Interaction of biosynthesized gold nanoparticles with BSA and CTDNA: A multi-spectroscopic approach
Swarup Roy, Tapan Kumar Das
The interaction between biosynthesized gold nanoparticles (GNP) with bovine serum albumin (BSA) and calf thymus DNA (CTDNA) was investigated from a multi-spectroscopic approach. The apparent binding constant (K) were 2.69 × 104 L/mol and 15.84 × 104 L/mol at 293 K, respectively for BSA and CTDNA, and the number of binding sites were ∼1. According to the Van’t Hoff equation, the thermodynamic parameters were calculated (ΔH = −119.496 kJ/mol, ΔS = −320.92 J/mol/K for BSA and ΔH = −225.89 kJ/mol; ΔS = 673 J/mol/K for CTDNA) and the results indicated hydrogen bonds and van der Waals forces are the main stabilizing force in both of the BSA-GNP and CTDNA-GNP complex. The average binding distance (r = 4.45 nm) and the critical energy transfer distance (R0 = 2.94 nm) between GNP and BSA were also evaluated according to Förster’s non-radiative energy transfer theory.
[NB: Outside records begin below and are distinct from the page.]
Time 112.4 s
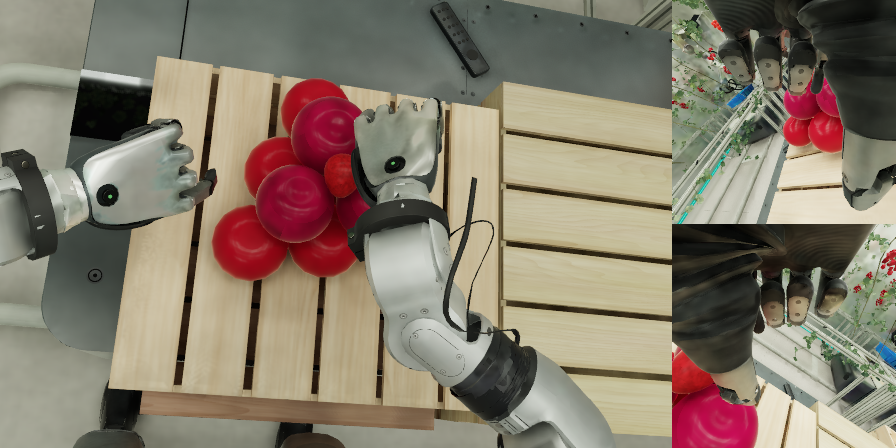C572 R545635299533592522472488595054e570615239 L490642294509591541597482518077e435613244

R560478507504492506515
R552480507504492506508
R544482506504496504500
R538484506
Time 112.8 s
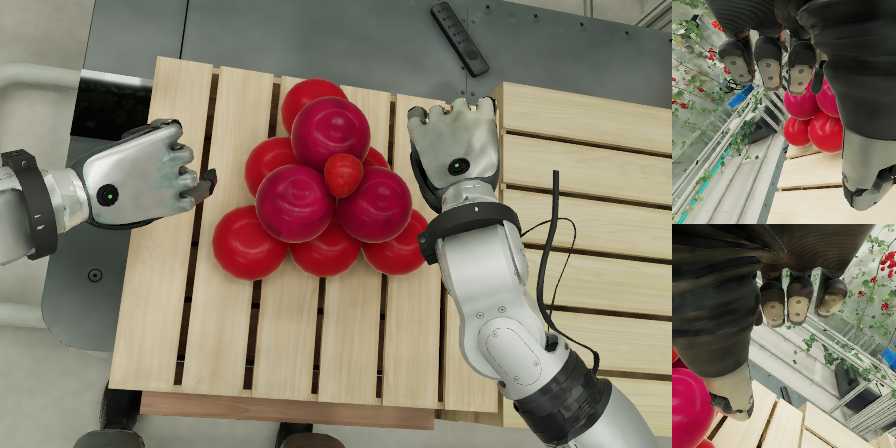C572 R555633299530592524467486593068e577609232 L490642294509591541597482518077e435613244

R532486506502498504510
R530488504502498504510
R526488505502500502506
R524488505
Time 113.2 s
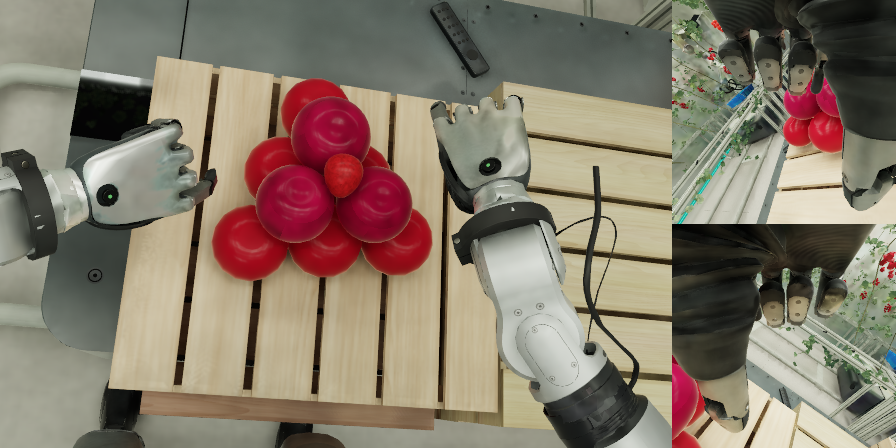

What is more, UV–Visible, and circular dichroism spectra showed that the addition of GNP changed the secondary structure of BSA and led to a decrease in α-helix. Circular dichroism spectra also indicated conformational changes of CTDNA in the presence of the GNP. Furthermore, the GNP induces small changes in DNA viscosity and melting temperature which is indicative of groove binding mode of GNP with CTDNA.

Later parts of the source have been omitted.